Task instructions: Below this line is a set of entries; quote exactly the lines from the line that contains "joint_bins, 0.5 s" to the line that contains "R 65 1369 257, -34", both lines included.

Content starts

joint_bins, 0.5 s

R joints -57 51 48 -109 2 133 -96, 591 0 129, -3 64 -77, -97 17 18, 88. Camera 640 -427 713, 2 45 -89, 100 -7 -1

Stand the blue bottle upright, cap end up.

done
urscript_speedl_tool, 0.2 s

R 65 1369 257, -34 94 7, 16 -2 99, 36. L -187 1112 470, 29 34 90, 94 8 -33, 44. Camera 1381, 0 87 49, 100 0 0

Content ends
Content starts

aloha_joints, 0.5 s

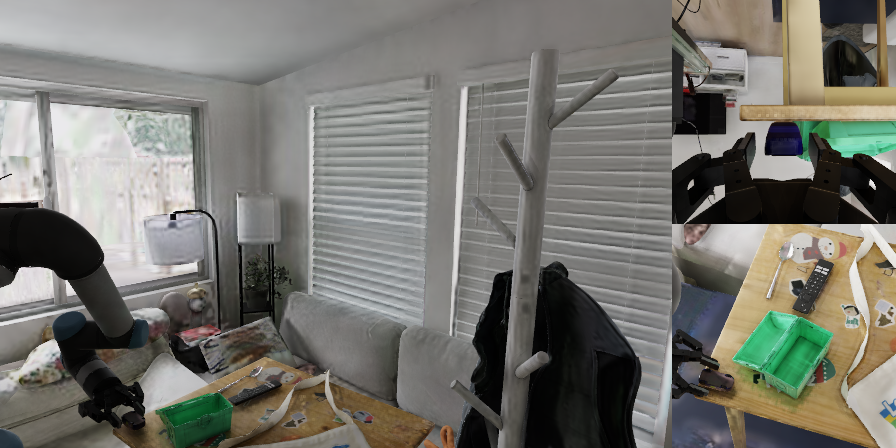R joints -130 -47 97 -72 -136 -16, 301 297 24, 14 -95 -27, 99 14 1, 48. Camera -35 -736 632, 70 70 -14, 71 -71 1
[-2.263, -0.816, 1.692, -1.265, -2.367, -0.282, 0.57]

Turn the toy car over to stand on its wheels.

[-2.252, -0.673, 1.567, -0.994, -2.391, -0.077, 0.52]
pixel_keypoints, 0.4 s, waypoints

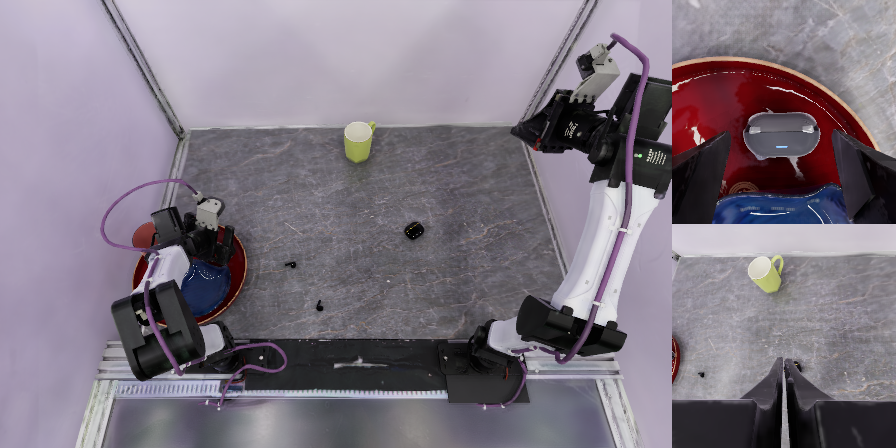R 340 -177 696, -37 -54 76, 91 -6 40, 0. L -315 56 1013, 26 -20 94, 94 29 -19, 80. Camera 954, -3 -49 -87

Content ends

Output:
joint_bins, 0.5 s

R joints -57 51 48 -109 2 133 -96, 591 0 129, -3 64 -77, -97 17 18, 88. Camera 640 -427 713, 2 45 -89, 100 -7 -1

Stand the blue bottle upright, cap end up.

done
urscript_speedl_tool, 0.2 s

R 65 1369 257, -34 94 7, 16 -2 99, 36. L -187 1112 470, 29 34 90, 94 8 -33, 44. Camera 1381, 0 87 49, 100 0 0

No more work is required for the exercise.